The next thirty seconds were filled with hysterical, breathless laughter as the two boys fell out of the luggage rack and onto the seats. They slapped each other on their backs and pulled Remus in for a hug. The stout little first-year, who had a look on his face reminiscent of a deer standing in front of an eighteen wheeler on a freeway, curled up on a seat and whimpered.

"That was brilliant!" Said Sirius, "You really put one on her, mate."

"That'll do." Remus chastised him, pushing them off. "I feel I'm owed an explanation."

The two boys looked a little guilty.

"Well, the psychotic bitch, see, is my cousin, Bellatrix." Sirius started off, "And Lucius is her friend. They're all in the wrong crowd, you know, obsessed with the whole pure-blood thing. Since I'm a relative, they kind of expect me to think the same way, you see."

"They tried to ambush him on the train." the other boy went on, "Convert him and all. They didn't like how he was hanging with me."

"James and I met on the platform." Sirius clarified.

"So, when they tried to get Sirius to sit with them, I told them all they were a mindless bunch of snivelling warthogs." James finished, gesturing proudly.

Remus gaped.

"Are you both really that stupid?" he snapped, "That lot is dangerous!"

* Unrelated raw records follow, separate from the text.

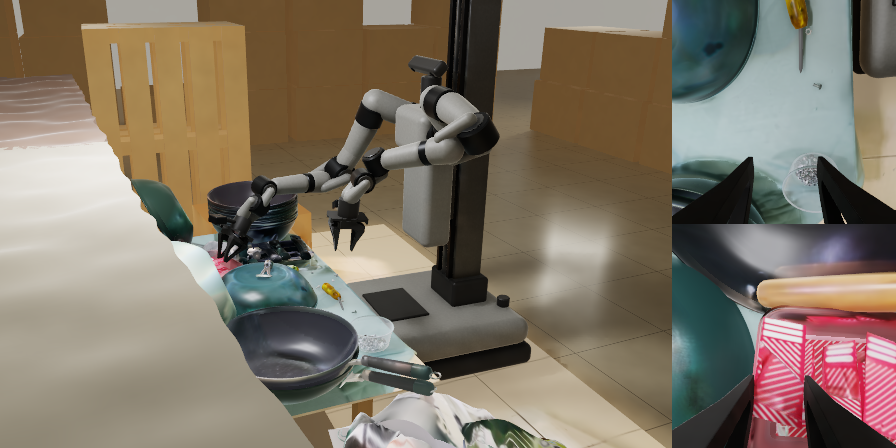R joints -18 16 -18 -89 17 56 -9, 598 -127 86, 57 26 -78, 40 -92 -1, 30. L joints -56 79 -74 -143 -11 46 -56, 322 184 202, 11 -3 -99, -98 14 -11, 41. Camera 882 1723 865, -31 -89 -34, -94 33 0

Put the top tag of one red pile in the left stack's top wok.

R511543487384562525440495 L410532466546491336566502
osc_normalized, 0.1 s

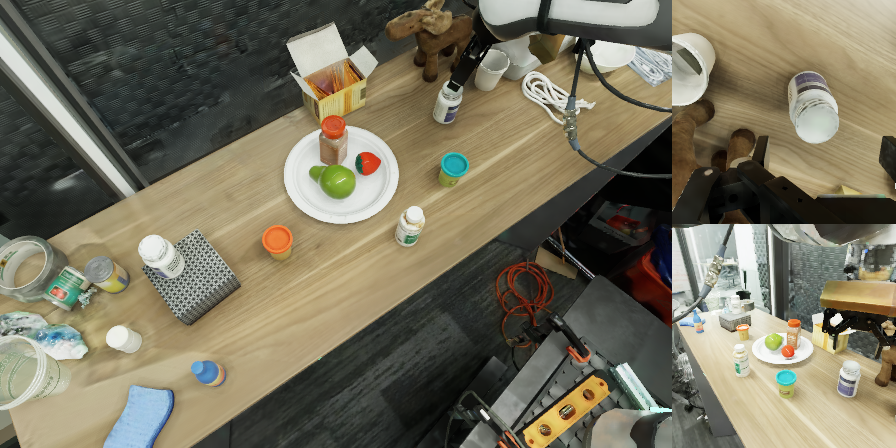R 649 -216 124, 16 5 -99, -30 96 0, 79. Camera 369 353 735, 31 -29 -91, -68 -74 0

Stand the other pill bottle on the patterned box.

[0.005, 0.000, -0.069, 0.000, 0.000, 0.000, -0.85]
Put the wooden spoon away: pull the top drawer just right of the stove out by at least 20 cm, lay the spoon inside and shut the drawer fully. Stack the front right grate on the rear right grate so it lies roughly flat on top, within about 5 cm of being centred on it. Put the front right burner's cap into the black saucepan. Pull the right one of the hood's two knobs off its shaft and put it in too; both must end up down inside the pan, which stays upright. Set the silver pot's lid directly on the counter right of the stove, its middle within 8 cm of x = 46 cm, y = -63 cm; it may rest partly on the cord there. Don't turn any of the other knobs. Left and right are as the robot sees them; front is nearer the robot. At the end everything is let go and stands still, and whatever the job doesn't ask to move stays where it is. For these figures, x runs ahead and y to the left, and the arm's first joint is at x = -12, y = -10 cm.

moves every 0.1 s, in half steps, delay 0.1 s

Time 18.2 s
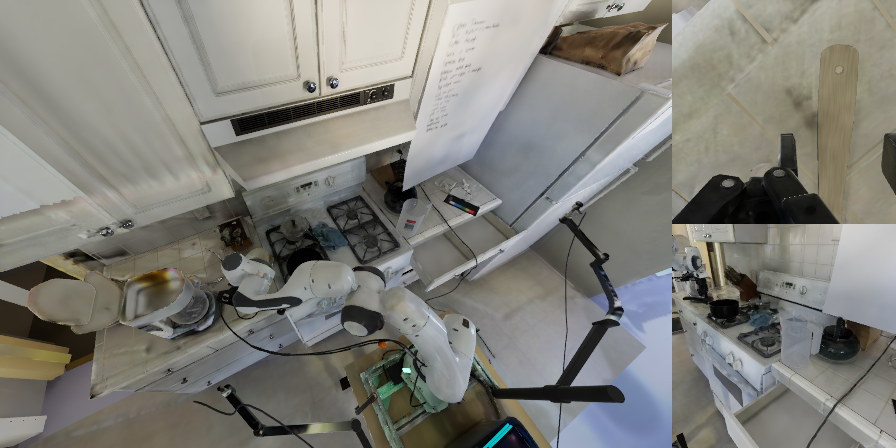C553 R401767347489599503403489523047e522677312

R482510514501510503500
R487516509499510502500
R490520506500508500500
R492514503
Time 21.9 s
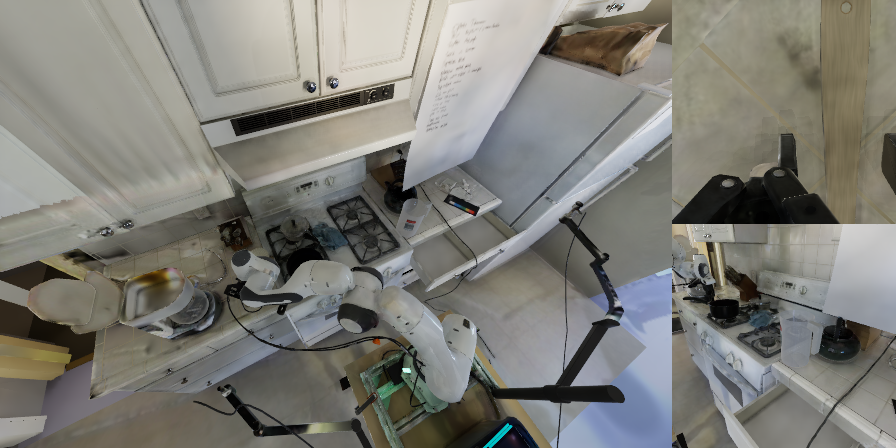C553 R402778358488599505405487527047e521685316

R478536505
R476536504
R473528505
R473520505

"Oh, come on, they wouldn't hurt me." Sirius sniffed haughtily.

Remus huffed and shook his head sadly.

"You're lucky you ran into my compartment, you are." he sighed, pulling out a bottle of dittany from the wreckage that was his belongings strewn about on the seats. He smeared it on Sirius's eyebrow and on a scratch on James's cheek.

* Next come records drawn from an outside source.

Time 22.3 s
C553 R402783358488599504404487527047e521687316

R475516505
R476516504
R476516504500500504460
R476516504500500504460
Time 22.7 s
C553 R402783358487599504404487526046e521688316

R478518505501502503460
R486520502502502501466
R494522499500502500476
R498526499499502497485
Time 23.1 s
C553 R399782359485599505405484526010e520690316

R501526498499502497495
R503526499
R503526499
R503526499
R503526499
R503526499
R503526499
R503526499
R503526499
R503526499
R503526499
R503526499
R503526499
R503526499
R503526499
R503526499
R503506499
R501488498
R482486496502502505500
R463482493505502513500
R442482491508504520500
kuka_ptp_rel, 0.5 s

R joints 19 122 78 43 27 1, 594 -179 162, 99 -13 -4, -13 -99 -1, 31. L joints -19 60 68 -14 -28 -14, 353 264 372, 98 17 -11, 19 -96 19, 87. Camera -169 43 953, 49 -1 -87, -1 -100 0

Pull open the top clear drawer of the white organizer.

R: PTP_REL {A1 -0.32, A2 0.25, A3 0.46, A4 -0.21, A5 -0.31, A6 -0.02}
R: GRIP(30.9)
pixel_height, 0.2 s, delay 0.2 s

"So what's your name?" James asked.

"Remus Lupin." He replied absent-mindedly as he began to tidy up his things.

"Well, Remus Lupin," James went on, "I believe we are in your debt."

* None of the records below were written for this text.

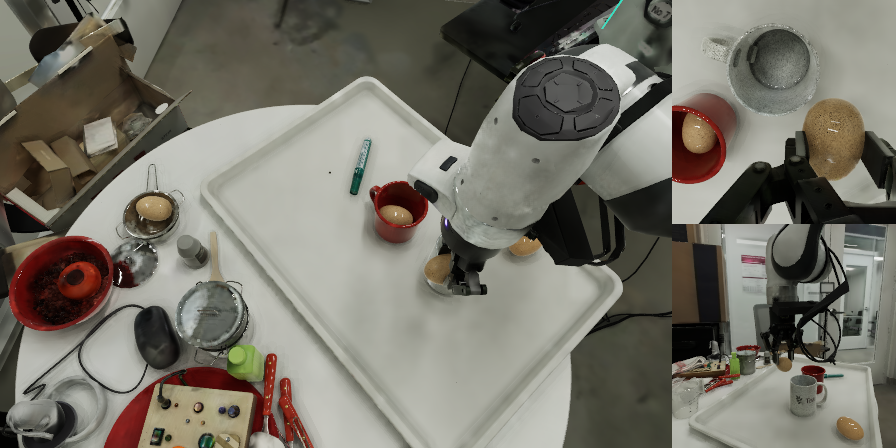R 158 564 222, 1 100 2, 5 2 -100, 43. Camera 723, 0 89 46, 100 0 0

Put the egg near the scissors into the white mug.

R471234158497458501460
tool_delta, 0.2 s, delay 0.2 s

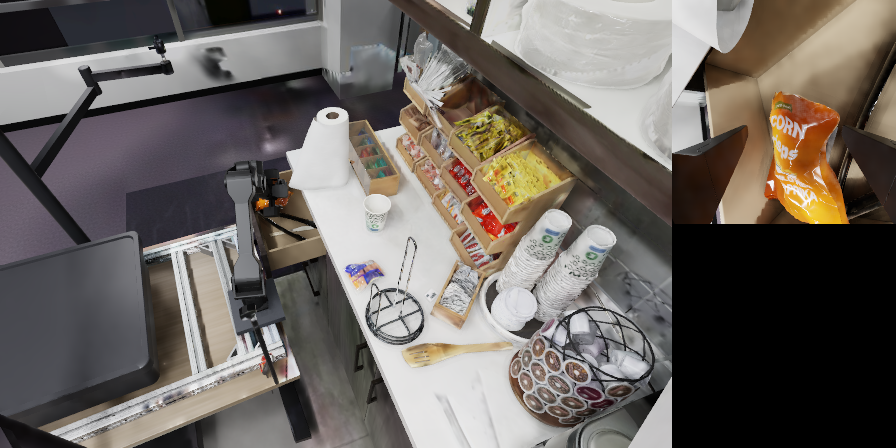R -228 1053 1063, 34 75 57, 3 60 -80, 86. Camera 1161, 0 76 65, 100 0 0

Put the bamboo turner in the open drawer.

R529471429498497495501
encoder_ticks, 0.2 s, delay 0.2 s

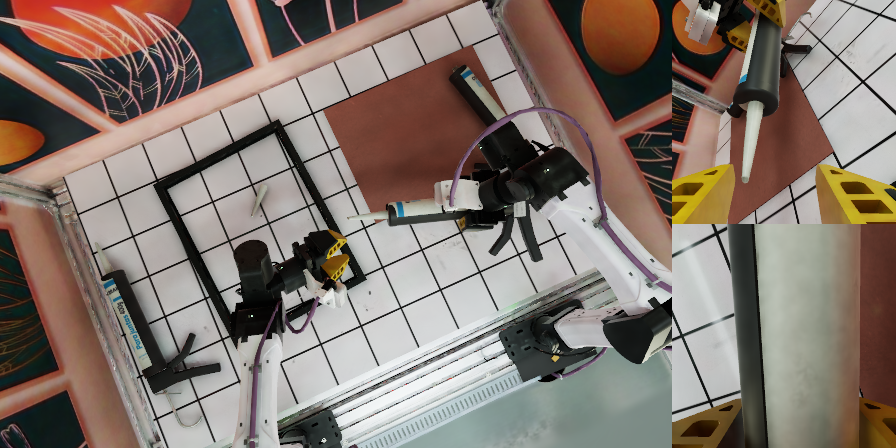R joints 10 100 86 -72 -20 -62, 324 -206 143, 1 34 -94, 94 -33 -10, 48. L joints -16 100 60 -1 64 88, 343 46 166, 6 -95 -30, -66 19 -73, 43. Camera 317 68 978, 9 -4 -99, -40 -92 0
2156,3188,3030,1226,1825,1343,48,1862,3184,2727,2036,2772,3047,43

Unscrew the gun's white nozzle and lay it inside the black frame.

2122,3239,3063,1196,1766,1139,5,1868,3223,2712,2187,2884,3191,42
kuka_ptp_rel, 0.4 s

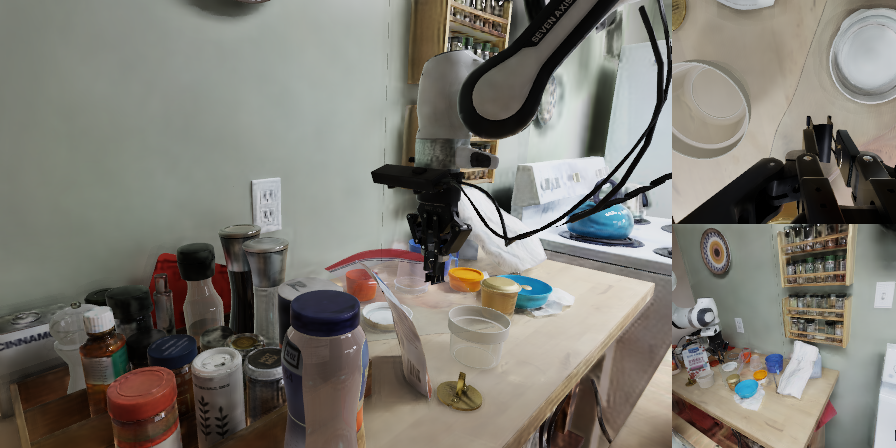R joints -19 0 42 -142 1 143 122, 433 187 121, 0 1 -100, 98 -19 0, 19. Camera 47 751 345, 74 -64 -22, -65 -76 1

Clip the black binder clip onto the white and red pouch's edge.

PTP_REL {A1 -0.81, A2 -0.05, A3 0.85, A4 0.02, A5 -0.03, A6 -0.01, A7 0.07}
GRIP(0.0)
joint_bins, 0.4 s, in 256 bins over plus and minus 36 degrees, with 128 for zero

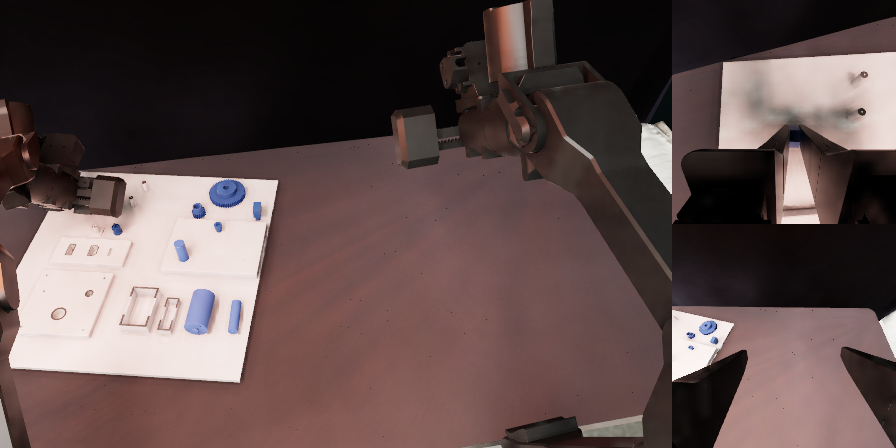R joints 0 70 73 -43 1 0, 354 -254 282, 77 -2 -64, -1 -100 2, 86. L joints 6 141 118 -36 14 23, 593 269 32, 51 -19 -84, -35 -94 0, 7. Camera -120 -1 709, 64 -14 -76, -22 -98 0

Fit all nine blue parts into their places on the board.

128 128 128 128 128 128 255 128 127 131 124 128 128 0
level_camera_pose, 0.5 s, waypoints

"Don't hold me to it. That lot deserves it." Remus remarked.

"Damn straight." Sirius grumbled, having found a package of chocolate frogs in Remus's bag and was helping himself.

James noticed the fourth person in the room and gently pushed his shoulder. "Hey, you all right?"

The little boy nodded weakly.

"What's your name?" Remus asked him as he charmed his books into a pile.

"P-Peter."

"Sorry you had to get involved in that." James said.

"It's all right." Peter replied, his voice still shaking like jello on a washing machine.

"Have a sweet." Sirius offered. Peter stuffed the chocolate into his mouth faster than Remus would've thought possible. James and Sirius stared at him openly.

Remus felt like he should break the awkward silence that had fallen over the four of them. "So James," He said, folding his trousers, "How did you come across an invisibility cloak?"

James went a little red and laughed nervously. "Yeah, about that... I'd appreciate it if you all didn't tell anyone. It's kind of special to me."

"Don't worry about it, I know how to keep mum." Sirius assured him.

"Like you said, I saw nothing." Remus grinned, feeling... What was the word? Mischievous.

And that was how the Marauders came to be.